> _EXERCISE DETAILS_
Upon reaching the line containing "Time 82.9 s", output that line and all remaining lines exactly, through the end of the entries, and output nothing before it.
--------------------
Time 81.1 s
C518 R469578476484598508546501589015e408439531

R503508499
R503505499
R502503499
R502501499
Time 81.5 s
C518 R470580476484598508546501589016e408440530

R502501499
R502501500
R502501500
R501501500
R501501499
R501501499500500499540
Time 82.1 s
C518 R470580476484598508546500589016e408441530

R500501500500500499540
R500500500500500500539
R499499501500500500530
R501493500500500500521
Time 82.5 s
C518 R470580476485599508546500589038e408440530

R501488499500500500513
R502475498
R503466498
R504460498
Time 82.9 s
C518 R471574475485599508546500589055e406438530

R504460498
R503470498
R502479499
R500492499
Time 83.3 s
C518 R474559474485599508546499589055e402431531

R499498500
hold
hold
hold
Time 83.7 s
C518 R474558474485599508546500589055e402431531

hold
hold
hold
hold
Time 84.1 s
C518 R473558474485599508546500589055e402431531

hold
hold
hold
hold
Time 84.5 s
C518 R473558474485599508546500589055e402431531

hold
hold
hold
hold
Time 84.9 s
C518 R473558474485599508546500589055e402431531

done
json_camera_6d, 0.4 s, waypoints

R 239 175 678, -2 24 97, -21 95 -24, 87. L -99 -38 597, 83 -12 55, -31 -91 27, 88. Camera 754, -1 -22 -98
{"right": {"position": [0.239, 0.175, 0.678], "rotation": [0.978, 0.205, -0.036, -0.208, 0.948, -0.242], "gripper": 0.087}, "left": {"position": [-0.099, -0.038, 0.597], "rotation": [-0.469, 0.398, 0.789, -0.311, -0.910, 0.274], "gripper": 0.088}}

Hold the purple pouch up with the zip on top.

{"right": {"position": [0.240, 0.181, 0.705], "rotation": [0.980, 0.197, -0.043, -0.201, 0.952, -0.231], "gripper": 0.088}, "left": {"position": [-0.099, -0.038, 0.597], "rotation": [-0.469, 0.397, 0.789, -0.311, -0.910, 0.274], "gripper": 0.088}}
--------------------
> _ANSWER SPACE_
Time 82.9 s
C518 R471574475485599508546500589055e406438530

R504460498
R503470498
R502479499
R500492499
Time 83.3 s
C518 R474559474485599508546499589055e402431531

R499498500
hold
hold
hold
Time 83.7 s
C518 R474558474485599508546500589055e402431531

hold
hold
hold
hold
Time 84.1 s
C518 R473558474485599508546500589055e402431531

hold
hold
hold
hold
Time 84.5 s
C518 R473558474485599508546500589055e402431531

hold
hold
hold
hold
Time 84.9 s
C518 R473558474485599508546500589055e402431531

done
json_camera_6d, 0.4 s, waypoints

R 239 175 678, -2 24 97, -21 95 -24, 87. L -99 -38 597, 83 -12 55, -31 -91 27, 88. Camera 754, -1 -22 -98
{"right": {"position": [0.239, 0.175, 0.678], "rotation": [0.978, 0.205, -0.036, -0.208, 0.948, -0.242], "gripper": 0.087}, "left": {"position": [-0.099, -0.038, 0.597], "rotation": [-0.469, 0.398, 0.789, -0.311, -0.910, 0.274], "gripper": 0.088}}

Hold the purple pouch up with the zip on top.

{"right": {"position": [0.240, 0.181, 0.705], "rotation": [0.980, 0.197, -0.043, -0.201, 0.952, -0.231], "gripper": 0.088}, "left": {"position": [-0.099, -0.038, 0.597], "rotation": [-0.469, 0.397, 0.789, -0.311, -0.910, 0.274], "gripper": 0.088}}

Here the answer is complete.